A book, properly considered, is a recorded performance of a piece of literature, just like a CD is a recorded performance of a particular piece of music. While musicians have more artistic discretion in interpreting a piece than a book designer and publisher do, the latter are not aesthetically invisible. They subtly influence a book’s format and packaging: font, margins, page breaks, cover art, etc. The sequence, timing, pace, and even completion of the work—its interpretation—lie in the hands of a reader, but the packaging and presentation of the physical object is not. And because reading is a performance, the time and place where you read is important, too. Reading Lord Jim on a plane is not the same as reading it on a tropical beach. The former is forgettable; the latter is not, as I can personally attest.

Beethoven’s Ninth Symphony is the same music, whether it is interpreted by the Berlin Philharmonic or the Boise Symphony. But nobody ever hears Beethoven’s Ninth Symphony: they hear a performance of it. By the same token, nobody ever reads Ulysses, they read a version of it, as presented to them through the medium of some sort of delivery device at a particular time and place, and interpreted according to their own engagement, interest, aptitude, and sensitivity. A Kindle or an iPad is just another delivery device, constrained or liberated, as the case may be, by its technical and aesthetic capabilities and limitations.
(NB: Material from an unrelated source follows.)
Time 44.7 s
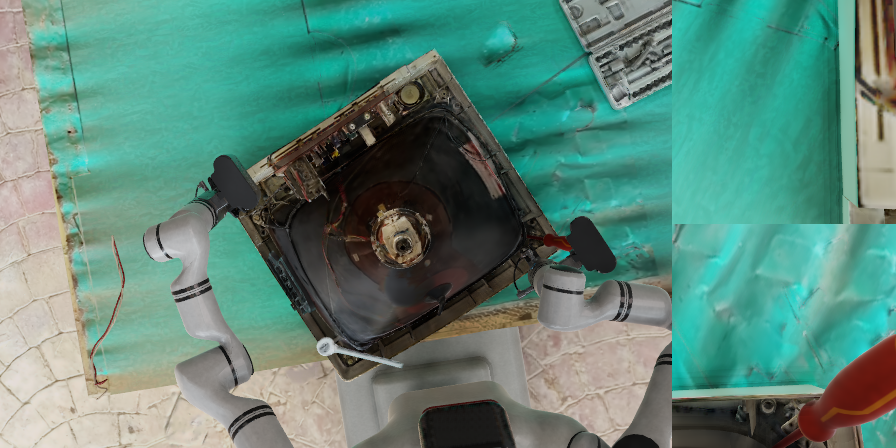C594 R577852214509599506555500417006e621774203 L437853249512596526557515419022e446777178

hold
There are many texts where an e-reader’s ability to standardize, flatten, and minimize aesthetic variation may very well be an advantage. (I think in particular of current non-fiction, biography, history, and other trade books.) But to pretend it is therefore somehow more transparent to a work of literature than a physical book is wishful thinking.

A must-read in entirety. I especially like the strong conclusion with a reference to Plato’s Allegory of the Cave.